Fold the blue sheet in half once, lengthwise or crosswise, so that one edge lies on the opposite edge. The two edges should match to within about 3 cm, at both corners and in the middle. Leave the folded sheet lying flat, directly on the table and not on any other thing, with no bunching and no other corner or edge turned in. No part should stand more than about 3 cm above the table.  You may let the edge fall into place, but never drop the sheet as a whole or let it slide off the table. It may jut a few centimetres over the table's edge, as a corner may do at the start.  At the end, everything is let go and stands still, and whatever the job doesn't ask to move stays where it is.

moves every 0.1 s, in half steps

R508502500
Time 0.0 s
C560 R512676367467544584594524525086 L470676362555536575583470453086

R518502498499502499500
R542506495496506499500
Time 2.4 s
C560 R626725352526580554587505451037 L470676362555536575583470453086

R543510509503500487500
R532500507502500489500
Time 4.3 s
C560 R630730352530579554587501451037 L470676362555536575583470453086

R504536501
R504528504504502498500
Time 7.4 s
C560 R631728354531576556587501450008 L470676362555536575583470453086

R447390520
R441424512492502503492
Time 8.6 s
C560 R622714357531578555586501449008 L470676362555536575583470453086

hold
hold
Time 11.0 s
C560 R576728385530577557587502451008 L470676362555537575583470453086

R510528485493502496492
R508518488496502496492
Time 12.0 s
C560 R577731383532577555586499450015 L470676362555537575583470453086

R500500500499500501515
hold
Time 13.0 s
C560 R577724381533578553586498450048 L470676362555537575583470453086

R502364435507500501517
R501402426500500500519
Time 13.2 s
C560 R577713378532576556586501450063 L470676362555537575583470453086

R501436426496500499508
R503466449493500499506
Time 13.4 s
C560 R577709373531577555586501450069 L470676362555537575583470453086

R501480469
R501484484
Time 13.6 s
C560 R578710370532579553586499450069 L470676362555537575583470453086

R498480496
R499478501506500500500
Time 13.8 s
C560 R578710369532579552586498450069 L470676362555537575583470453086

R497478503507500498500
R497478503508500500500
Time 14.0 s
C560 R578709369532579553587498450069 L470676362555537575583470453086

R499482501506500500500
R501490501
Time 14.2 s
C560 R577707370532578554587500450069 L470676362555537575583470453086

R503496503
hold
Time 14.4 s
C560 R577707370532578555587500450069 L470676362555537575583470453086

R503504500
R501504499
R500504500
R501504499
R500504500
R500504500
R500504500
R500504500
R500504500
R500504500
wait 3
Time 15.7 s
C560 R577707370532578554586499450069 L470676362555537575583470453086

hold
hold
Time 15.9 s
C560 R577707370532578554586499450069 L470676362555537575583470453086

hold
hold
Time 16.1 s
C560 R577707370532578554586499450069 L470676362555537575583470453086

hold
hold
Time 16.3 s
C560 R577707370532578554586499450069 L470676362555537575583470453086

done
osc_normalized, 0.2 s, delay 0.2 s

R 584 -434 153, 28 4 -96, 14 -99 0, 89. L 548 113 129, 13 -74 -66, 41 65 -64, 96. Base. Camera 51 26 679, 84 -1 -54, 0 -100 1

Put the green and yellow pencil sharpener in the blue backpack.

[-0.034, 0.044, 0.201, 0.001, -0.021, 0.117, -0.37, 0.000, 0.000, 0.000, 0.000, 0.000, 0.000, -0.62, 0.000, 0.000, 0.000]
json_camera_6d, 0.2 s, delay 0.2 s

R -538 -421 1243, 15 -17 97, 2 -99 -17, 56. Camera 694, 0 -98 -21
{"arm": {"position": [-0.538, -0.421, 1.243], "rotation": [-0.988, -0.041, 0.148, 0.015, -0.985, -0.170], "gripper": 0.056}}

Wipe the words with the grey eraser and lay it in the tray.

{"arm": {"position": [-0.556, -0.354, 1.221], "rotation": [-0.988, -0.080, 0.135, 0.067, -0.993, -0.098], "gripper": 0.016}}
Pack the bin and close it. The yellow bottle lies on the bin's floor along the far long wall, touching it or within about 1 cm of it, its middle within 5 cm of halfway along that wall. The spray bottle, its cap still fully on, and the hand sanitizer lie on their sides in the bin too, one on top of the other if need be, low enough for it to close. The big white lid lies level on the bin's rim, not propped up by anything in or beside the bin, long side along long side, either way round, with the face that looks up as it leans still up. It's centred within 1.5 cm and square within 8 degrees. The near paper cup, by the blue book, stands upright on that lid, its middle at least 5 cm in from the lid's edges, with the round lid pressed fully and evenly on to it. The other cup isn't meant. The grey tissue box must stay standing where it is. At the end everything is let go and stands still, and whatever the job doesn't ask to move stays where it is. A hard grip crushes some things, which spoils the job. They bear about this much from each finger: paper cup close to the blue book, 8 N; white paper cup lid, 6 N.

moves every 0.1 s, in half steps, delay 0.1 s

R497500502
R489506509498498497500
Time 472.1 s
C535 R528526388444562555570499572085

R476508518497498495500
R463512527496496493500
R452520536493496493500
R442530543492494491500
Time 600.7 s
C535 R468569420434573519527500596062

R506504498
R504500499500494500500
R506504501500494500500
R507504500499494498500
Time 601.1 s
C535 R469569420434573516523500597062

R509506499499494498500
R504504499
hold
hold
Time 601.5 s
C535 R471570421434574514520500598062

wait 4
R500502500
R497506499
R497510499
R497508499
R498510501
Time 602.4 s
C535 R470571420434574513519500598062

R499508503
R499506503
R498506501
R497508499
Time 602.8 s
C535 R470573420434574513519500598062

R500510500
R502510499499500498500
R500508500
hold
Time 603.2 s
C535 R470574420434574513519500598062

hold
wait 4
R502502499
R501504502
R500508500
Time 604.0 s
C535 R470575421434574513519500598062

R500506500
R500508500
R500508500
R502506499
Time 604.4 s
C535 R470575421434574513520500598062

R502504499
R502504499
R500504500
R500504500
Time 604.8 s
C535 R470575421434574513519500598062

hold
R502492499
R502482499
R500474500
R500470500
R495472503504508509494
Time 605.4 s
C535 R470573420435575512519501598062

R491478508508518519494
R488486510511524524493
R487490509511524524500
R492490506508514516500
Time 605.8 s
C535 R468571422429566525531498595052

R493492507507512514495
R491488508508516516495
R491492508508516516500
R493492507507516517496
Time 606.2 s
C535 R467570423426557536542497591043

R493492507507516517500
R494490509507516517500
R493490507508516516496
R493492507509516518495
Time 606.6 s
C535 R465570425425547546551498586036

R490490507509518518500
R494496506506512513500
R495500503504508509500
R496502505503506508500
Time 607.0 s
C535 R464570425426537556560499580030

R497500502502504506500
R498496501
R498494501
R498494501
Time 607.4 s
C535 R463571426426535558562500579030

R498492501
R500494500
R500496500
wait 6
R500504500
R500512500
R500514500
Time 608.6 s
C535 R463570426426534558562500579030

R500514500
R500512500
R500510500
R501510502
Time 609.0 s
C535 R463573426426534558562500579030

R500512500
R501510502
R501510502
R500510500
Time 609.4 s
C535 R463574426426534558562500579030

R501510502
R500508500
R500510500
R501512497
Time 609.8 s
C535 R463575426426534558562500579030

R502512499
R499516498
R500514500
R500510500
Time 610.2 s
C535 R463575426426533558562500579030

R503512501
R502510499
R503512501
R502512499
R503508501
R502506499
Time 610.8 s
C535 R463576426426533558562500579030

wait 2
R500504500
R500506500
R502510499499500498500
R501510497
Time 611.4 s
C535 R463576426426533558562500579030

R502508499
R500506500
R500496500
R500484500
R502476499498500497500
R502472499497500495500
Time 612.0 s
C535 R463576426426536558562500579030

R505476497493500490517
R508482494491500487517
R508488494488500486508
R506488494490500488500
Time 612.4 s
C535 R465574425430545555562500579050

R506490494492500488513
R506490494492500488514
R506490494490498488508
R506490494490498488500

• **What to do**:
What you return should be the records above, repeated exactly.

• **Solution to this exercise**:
Fold the blue sheet in half once, lengthwise or crosswise, so that one edge lies on the opposite edge. The two edges should match to within about 3 cm, at both corners and in the middle. Leave the folded sheet lying flat, directly on the table and not on any other thing, with no bunching and no other corner or edge turned in. No part should stand more than about 3 cm above the table.  You may let the edge fall into place, but never drop the sheet as a whole or let it slide off the table. It may jut a few centimetres over the table's edge, as a corner may do at the start.  At the end, everything is let go and stands still, and whatever the job doesn't ask to move stays where it is.

moves every 0.1 s, in half steps

R508502500
Time 0.0 s
C560 R512676367467544584594524525086 L470676362555536575583470453086

R518502498499502499500
R542506495496506499500
Time 2.4 s
C560 R626725352526580554587505451037 L470676362555536575583470453086

R543510509503500487500
R532500507502500489500
Time 4.3 s
C560 R630730352530579554587501451037 L470676362555536575583470453086

R504536501
R504528504504502498500
Time 7.4 s
C560 R631728354531576556587501450008 L470676362555536575583470453086

R447390520
R441424512492502503492
Time 8.6 s
C560 R622714357531578555586501449008 L470676362555536575583470453086

hold
hold
Time 11.0 s
C560 R576728385530577557587502451008 L470676362555537575583470453086

R510528485493502496492
R508518488496502496492
Time 12.0 s
C560 R577731383532577555586499450015 L470676362555537575583470453086

R500500500499500501515
hold
Time 13.0 s
C560 R577724381533578553586498450048 L470676362555537575583470453086

R502364435507500501517
R501402426500500500519
Time 13.2 s
C560 R577713378532576556586501450063 L470676362555537575583470453086

R501436426496500499508
R503466449493500499506
Time 13.4 s
C560 R577709373531577555586501450069 L470676362555537575583470453086

R501480469
R501484484
Time 13.6 s
C560 R578710370532579553586499450069 L470676362555537575583470453086

R498480496
R499478501506500500500
Time 13.8 s
C560 R578710369532579552586498450069 L470676362555537575583470453086

R497478503507500498500
R497478503508500500500
Time 14.0 s
C560 R578709369532579553587498450069 L470676362555537575583470453086

R499482501506500500500
R501490501
Time 14.2 s
C560 R577707370532578554587500450069 L470676362555537575583470453086

R503496503
hold
Time 14.4 s
C560 R577707370532578555587500450069 L470676362555537575583470453086

R503504500
R501504499
R500504500
R501504499
R500504500
R500504500
R500504500
R500504500
R500504500
R500504500
wait 3
Time 15.7 s
C560 R577707370532578554586499450069 L470676362555537575583470453086

hold
hold
Time 15.9 s
C560 R577707370532578554586499450069 L470676362555537575583470453086

hold
hold
Time 16.1 s
C560 R577707370532578554586499450069 L470676362555537575583470453086

hold
hold
Time 16.3 s
C560 R577707370532578554586499450069 L470676362555537575583470453086

done
osc_normalized, 0.2 s, delay 0.2 s

R 584 -434 153, 28 4 -96, 14 -99 0, 89. L 548 113 129, 13 -74 -66, 41 65 -64, 96. Base. Camera 51 26 679, 84 -1 -54, 0 -100 1

Put the green and yellow pencil sharpener in the blue backpack.

[-0.034, 0.044, 0.201, 0.001, -0.021, 0.117, -0.37, 0.000, 0.000, 0.000, 0.000, 0.000, 0.000, -0.62, 0.000, 0.000, 0.000]
json_camera_6d, 0.2 s, delay 0.2 s

R -538 -421 1243, 15 -17 97, 2 -99 -17, 56. Camera 694, 0 -98 -21
{"arm": {"position": [-0.538, -0.421, 1.243], "rotation": [-0.988, -0.041, 0.148, 0.015, -0.985, -0.170], "gripper": 0.056}}

Wipe the words with the grey eraser and lay it in the tray.

{"arm": {"position": [-0.556, -0.354, 1.221], "rotation": [-0.988, -0.080, 0.135, 0.067, -0.993, -0.098], "gripper": 0.016}}
Pack the bin and close it. The yellow bottle lies on the bin's floor along the far long wall, touching it or within about 1 cm of it, its middle within 5 cm of halfway along that wall. The spray bottle, its cap still fully on, and the hand sanitizer lie on their sides in the bin too, one on top of the other if need be, low enough for it to close. The big white lid lies level on the bin's rim, not propped up by anything in or beside the bin, long side along long side, either way round, with the face that looks up as it leans still up. It's centred within 1.5 cm and square within 8 degrees. The near paper cup, by the blue book, stands upright on that lid, its middle at least 5 cm in from the lid's edges, with the round lid pressed fully and evenly on to it. The other cup isn't meant. The grey tissue box must stay standing where it is. At the end everything is let go and stands still, and whatever the job doesn't ask to move stays where it is. A hard grip crushes some things, which spoils the job. They bear about this much from each finger: paper cup close to the blue book, 8 N; white paper cup lid, 6 N.

moves every 0.1 s, in half steps, delay 0.1 s

R497500502
R489506509498498497500
Time 472.1 s
C535 R528526388444562555570499572085

R476508518497498495500
R463512527496496493500
R452520536493496493500
R442530543492494491500
Time 600.7 s
C535 R468569420434573519527500596062

R506504498
R504500499500494500500
R506504501500494500500
R507504500499494498500
Time 601.1 s
C535 R469569420434573516523500597062

R509506499499494498500
R504504499
hold
hold
Time 601.5 s
C535 R471570421434574514520500598062

wait 4
R500502500
R497506499
R497510499
R497508499
R498510501
Time 602.4 s
C535 R470571420434574513519500598062

R499508503
R499506503
R498506501
R497508499
Time 602.8 s
C535 R470573420434574513519500598062

R500510500
R502510499499500498500
R500508500
hold
Time 603.2 s
C535 R470574420434574513519500598062

hold
wait 4
R502502499
R501504502
R500508500
Time 604.0 s
C535 R470575421434574513519500598062

R500506500
R500508500
R500508500
R502506499
Time 604.4 s
C535 R470575421434574513520500598062

R502504499
R502504499
R500504500
R500504500
Time 604.8 s
C535 R470575421434574513519500598062

hold
R502492499
R502482499
R500474500
R500470500
R495472503504508509494
Time 605.4 s
C535 R470573420435575512519501598062

R491478508508518519494
R488486510511524524493
R487490509511524524500
R492490506508514516500
Time 605.8 s
C535 R468571422429566525531498595052

R493492507507512514495
R491488508508516516495
R491492508508516516500
R493492507507516517496
Time 606.2 s
C535 R467570423426557536542497591043

R493492507507516517500
R494490509507516517500
R493490507508516516496
R493492507509516518495
Time 606.6 s
C535 R465570425425547546551498586036

R490490507509518518500
R494496506506512513500
R495500503504508509500
R496502505503506508500
Time 607.0 s
C535 R464570425426537556560499580030

R497500502502504506500
R498496501
R498494501
R498494501
Time 607.4 s
C535 R463571426426535558562500579030

R498492501
R500494500
R500496500
wait 6
R500504500
R500512500
R500514500
Time 608.6 s
C535 R463570426426534558562500579030

R500514500
R500512500
R500510500
R501510502
Time 609.0 s
C535 R463573426426534558562500579030

R500512500
R501510502
R501510502
R500510500
Time 609.4 s
C535 R463574426426534558562500579030

R501510502
R500508500
R500510500
R501512497
Time 609.8 s
C535 R463575426426534558562500579030

R502512499
R499516498
R500514500
R500510500
Time 610.2 s
C535 R463575426426533558562500579030

R503512501
R502510499
R503512501
R502512499
R503508501
R502506499
Time 610.8 s
C535 R463576426426533558562500579030

wait 2
R500504500
R500506500
R502510499499500498500
R501510497
Time 611.4 s
C535 R463576426426533558562500579030

R502508499
R500506500
R500496500
R500484500
R502476499498500497500
R502472499497500495500
Time 612.0 s
C535 R463576426426536558562500579030

R505476497493500490517
R508482494491500487517
R508488494488500486508
R506488494490500488500
Time 612.4 s
C535 R465574425430545555562500579050

R506490494492500488513
R506490494492500488514
R506490494490498488508
R506490494490498488500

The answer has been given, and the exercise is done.